Thursday, June 21, 2012

I D E A L


I like to remind everyone I meet that swallowing is not natural. A characteristically exasperating conversational habit, especially during meals, which is just when I bring it up. Like saying during coitus that biological imperatives have no intrinsic normative force. Mood breaks when necessity falls away (and with clunky academic diction). When small you can choose not to swallow. You would starve.

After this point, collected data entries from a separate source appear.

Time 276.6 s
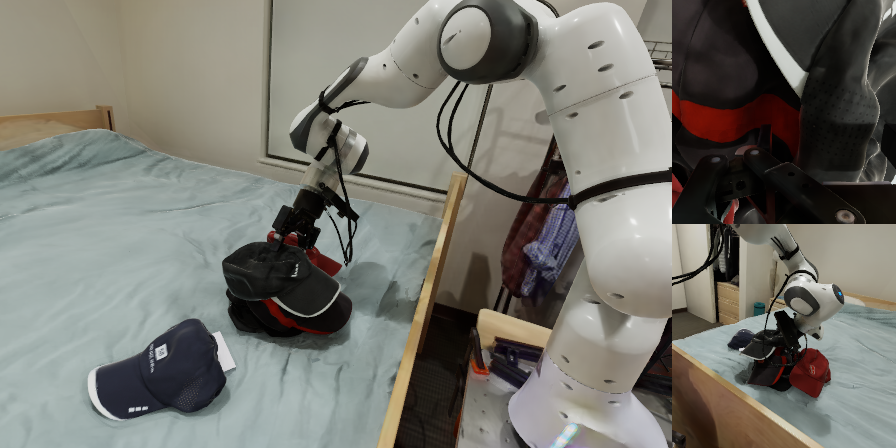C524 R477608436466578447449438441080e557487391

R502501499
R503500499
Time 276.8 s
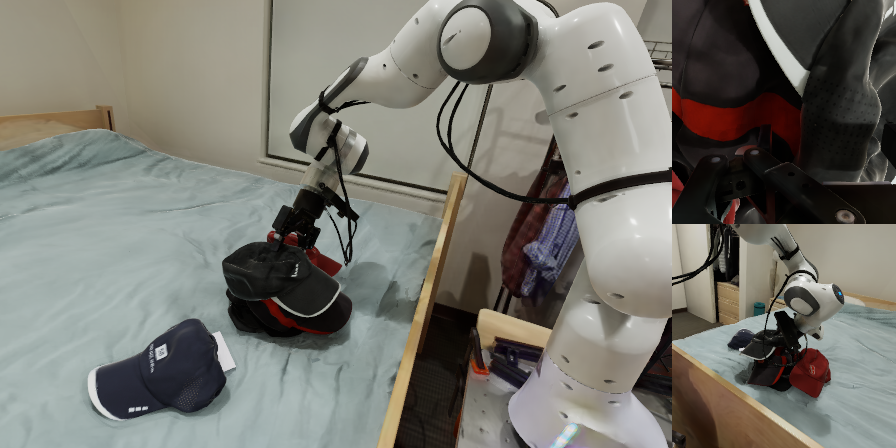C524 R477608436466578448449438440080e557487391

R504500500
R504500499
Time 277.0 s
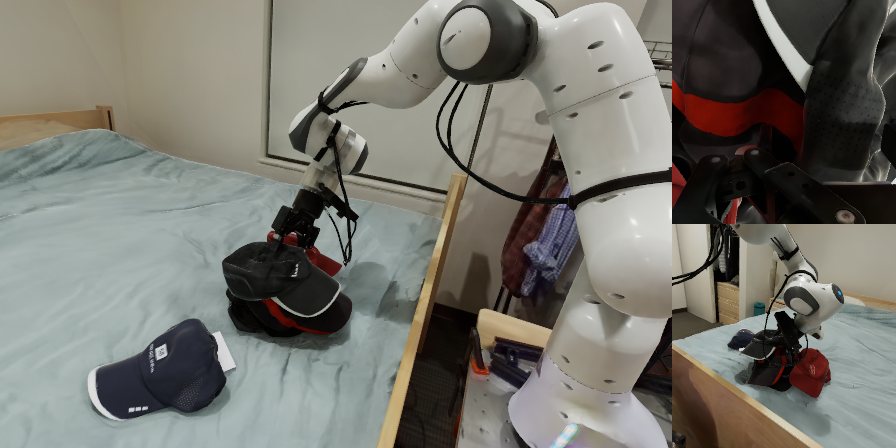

It's preferable to glide over such things. Pleasure in spinning the primal. The centrifical force of the everyday considerable; it's a wonder we aren't always dizzy. A restaurant on the beach in Santa Cruz endeavors to fling its customers into the breakers. With wide-set capitals it declares itself IDEAL. Its menu more specific, the cover a black and white photo of a shapely woman in a bathing suit, holding a tall salmon in each hand, her pose bent at one knee, her eyes smiling (as the photographed must be). My uncle, drawn by the $4.95 breakfast special, says "look at the size of those salmon." Inside the restaurant the gaze is deflected in the same way. Look at the size of those plates (carried by waitresses no older than eighteen in mandatory short shorts). One jump over two messes. Do greasy eggs, potatoes, and bacon go down easier when served by nubiles? That would be IDEAL, crossing its fingers.